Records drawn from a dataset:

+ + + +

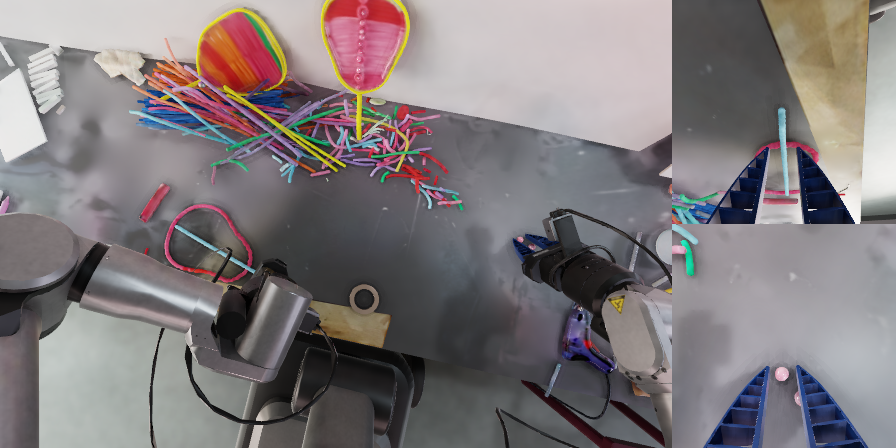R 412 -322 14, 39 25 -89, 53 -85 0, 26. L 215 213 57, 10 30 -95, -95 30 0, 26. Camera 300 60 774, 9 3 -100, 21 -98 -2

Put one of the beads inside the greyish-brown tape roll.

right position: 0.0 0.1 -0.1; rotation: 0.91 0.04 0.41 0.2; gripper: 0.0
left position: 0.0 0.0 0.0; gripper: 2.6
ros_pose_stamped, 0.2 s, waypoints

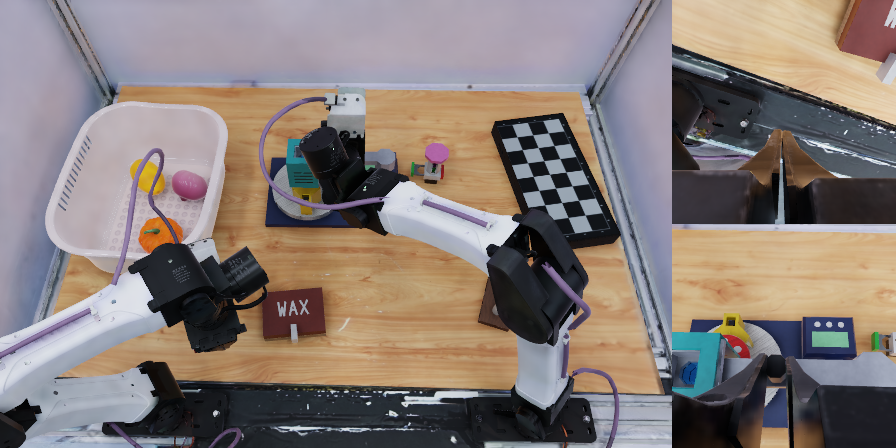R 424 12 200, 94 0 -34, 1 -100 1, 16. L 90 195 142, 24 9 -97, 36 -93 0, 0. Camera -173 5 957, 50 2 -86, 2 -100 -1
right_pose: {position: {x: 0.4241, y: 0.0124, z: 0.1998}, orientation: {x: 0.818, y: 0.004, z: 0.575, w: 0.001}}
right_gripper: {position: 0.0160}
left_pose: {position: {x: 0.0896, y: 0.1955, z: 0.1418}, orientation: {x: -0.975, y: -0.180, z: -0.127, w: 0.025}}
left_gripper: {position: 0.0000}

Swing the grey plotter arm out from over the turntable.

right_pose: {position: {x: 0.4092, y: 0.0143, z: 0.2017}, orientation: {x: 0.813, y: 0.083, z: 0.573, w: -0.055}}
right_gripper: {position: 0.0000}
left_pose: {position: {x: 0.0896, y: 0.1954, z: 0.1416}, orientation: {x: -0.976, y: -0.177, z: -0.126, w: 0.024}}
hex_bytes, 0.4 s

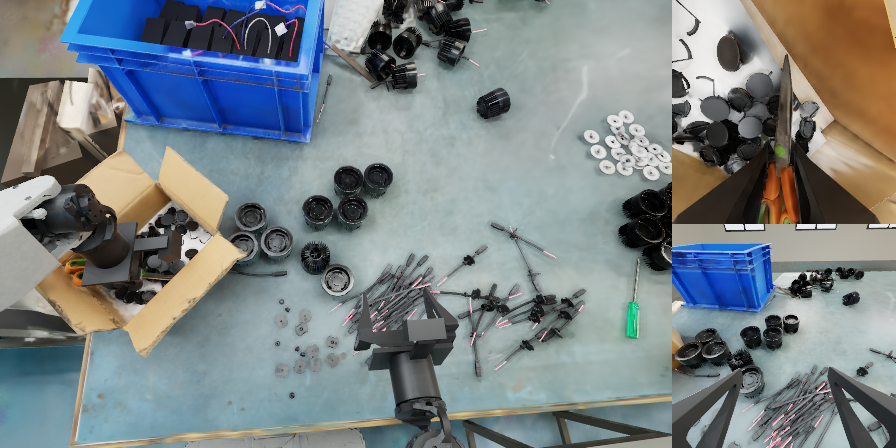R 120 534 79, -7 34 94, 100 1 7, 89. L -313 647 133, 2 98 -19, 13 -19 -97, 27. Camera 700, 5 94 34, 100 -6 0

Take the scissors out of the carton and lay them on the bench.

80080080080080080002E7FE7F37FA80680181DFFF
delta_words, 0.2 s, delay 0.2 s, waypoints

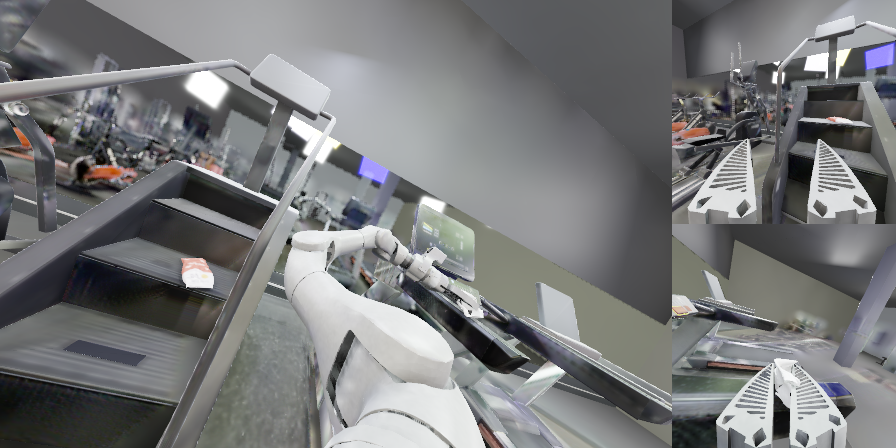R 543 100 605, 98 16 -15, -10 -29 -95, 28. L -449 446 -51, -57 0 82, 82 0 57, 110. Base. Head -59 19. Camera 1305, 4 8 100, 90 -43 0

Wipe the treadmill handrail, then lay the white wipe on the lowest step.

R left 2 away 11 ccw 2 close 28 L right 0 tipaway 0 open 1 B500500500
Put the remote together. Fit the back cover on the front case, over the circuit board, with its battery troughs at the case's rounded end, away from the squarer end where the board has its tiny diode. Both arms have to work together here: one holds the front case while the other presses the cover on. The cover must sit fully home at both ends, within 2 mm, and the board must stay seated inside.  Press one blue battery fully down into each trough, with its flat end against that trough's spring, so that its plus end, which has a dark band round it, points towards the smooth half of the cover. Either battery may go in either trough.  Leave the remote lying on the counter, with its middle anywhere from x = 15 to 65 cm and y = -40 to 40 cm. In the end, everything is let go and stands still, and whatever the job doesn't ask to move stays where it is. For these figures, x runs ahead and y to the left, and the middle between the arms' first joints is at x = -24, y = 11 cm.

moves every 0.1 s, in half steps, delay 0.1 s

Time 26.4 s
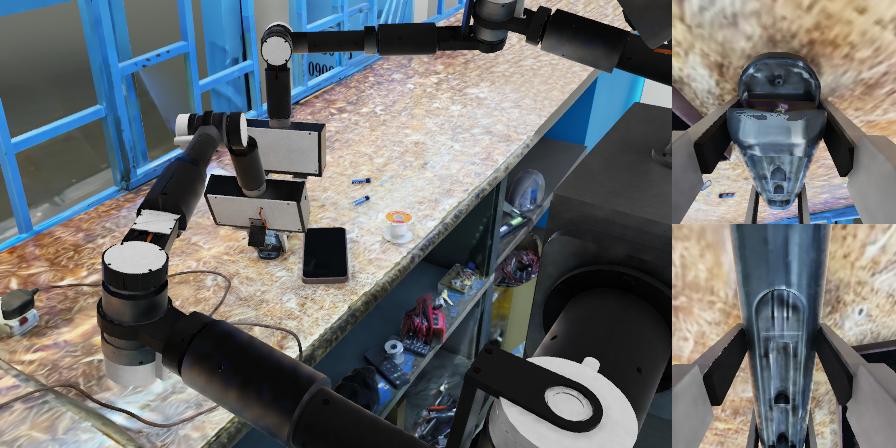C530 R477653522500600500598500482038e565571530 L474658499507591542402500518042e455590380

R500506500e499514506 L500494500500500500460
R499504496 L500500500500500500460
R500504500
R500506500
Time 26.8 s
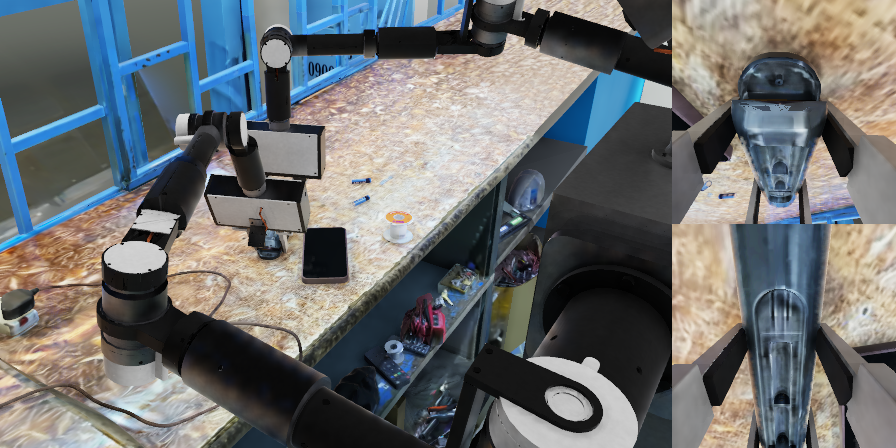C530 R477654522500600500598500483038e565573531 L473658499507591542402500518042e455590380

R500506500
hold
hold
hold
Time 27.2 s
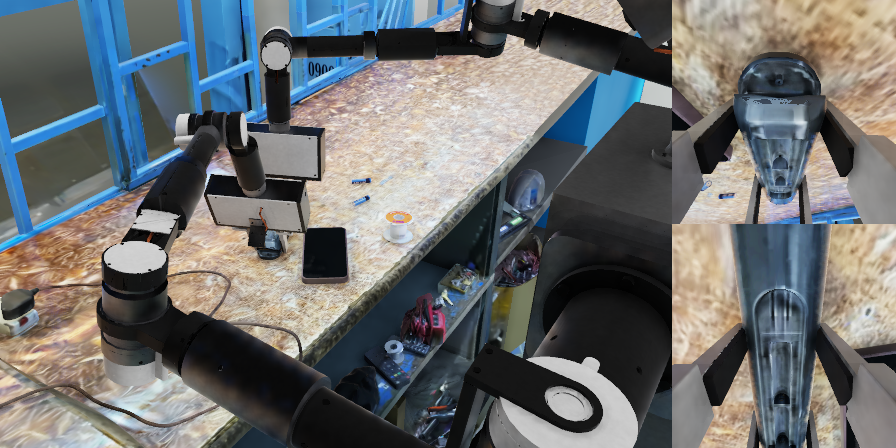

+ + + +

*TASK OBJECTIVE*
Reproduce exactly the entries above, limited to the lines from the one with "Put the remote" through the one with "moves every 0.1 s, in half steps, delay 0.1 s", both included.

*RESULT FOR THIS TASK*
Put the remote together. Fit the back cover on the front case, over the circuit board, with its battery troughs at the case's rounded end, away from the squarer end where the board has its tiny diode. Both arms have to work together here: one holds the front case while the other presses the cover on. The cover must sit fully home at both ends, within 2 mm, and the board must stay seated inside.  Press one blue battery fully down into each trough, with its flat end against that trough's spring, so that its plus end, which has a dark band round it, points towards the smooth half of the cover. Either battery may go in either trough.  Leave the remote lying on the counter, with its middle anywhere from x = 15 to 65 cm and y = -40 to 40 cm. In the end, everything is let go and stands still, and whatever the job doesn't ask to move stays where it is. For these figures, x runs ahead and y to the left, and the middle between the arms' first joints is at x = -24, y = 11 cm.

moves every 0.1 s, in half steps, delay 0.1 s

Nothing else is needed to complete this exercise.